4onen@alien.top · 2 years ago

Hiya! Seen a few of your analyses but please pardon me because I haven’t seen an answer to this.

Why are you testing models on Q4_0? Isn’t Q4_K_S the same size but with a speedup and quality improvement?

4onen@alien.top · 2 years ago

I did my best to explain Sliding Window Attention briefly there, so do let me know where my explanation is deficient.
No, you cannot set the window size and no, it’s not in Oobabooga/text-generation-webui.

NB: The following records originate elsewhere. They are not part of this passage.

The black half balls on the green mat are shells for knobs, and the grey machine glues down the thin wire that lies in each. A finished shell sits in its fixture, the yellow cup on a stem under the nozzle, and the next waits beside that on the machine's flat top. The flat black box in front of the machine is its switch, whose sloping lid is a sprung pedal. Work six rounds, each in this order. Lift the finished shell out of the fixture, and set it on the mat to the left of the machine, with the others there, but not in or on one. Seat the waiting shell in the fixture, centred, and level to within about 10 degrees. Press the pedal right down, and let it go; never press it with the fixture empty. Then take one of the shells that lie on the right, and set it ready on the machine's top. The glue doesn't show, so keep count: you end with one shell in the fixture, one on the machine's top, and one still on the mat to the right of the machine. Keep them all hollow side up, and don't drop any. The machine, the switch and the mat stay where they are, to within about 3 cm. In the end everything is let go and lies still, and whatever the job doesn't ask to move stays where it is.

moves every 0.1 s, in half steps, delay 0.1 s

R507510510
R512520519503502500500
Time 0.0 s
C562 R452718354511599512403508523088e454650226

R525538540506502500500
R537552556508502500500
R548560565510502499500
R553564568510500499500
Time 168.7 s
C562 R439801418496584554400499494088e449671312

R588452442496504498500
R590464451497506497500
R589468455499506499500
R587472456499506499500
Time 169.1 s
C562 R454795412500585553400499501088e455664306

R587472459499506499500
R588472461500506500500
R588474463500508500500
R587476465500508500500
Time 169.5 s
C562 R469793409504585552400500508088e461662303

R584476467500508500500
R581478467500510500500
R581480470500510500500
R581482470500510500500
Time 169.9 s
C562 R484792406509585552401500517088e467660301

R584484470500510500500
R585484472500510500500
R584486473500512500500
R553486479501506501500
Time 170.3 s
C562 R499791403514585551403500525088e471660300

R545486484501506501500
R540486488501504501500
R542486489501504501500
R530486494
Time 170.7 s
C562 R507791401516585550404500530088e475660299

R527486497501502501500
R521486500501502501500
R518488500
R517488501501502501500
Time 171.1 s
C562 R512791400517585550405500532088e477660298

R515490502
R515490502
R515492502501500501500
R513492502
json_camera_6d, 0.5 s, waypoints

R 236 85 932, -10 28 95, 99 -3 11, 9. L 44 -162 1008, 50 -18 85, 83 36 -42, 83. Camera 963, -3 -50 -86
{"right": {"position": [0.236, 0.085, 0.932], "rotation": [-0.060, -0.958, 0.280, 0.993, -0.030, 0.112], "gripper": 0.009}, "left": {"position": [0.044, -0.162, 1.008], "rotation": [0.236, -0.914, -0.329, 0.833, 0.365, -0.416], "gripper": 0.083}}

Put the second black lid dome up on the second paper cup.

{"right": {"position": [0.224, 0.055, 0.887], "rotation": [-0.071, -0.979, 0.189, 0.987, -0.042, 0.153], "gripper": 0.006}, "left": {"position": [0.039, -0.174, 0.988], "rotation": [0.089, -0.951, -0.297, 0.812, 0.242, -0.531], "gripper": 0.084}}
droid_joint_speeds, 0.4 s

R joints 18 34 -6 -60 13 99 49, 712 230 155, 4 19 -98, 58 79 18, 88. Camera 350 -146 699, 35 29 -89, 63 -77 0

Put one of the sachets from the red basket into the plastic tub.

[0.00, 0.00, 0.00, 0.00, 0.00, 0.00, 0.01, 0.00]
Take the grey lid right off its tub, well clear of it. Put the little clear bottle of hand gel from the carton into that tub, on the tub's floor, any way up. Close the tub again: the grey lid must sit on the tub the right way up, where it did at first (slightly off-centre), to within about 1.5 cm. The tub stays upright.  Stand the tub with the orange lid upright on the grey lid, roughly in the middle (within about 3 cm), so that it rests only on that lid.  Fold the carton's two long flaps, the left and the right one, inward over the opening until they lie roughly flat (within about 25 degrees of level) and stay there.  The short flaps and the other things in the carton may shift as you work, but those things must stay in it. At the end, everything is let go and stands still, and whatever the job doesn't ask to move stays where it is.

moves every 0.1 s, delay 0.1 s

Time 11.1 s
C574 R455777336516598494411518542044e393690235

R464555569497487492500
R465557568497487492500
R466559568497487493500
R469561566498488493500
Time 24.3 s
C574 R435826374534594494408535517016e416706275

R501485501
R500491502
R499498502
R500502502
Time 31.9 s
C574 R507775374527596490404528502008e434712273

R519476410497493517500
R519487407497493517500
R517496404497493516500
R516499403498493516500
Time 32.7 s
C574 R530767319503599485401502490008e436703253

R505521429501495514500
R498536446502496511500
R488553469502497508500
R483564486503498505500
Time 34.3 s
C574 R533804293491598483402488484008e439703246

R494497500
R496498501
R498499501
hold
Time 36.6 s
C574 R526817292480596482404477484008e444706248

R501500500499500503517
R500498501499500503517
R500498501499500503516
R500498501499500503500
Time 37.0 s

It’s trained in.
Well, good luck. AMD doesn’t even support their own cards properly for AI (RoCm support skipped my last card’s generation and the generation before it was only ever in beta support) which is why I finally gave up and switched to team green last year.

4onen@alien.top · 2 years ago

I can’t speak to running on AMD cards, but Mistral uses what’s called “Sliding Window Attention.” That means, Mistral only looks at the last 4k tokens of context, but each of those tokens looked at the 4k before it. That is, it doesn’t have to recompute the entire attention KV cache until 32k tokens have passed.

E.g., imagine the sliding window was only 6 words/punctuations. If you wrote “Let’s eat grandma! She sounds like she” then the model can remember here “grandma” is a food item and will have put that information into the word “she”. Meanwhile, for “Let’s eat, grandma! She sounds like she” then the added comma makes clear the speaker is speaking to “grandma” so “She” is probably a different person, and it may assume the sound is the end of the cooking for the preparation of eating.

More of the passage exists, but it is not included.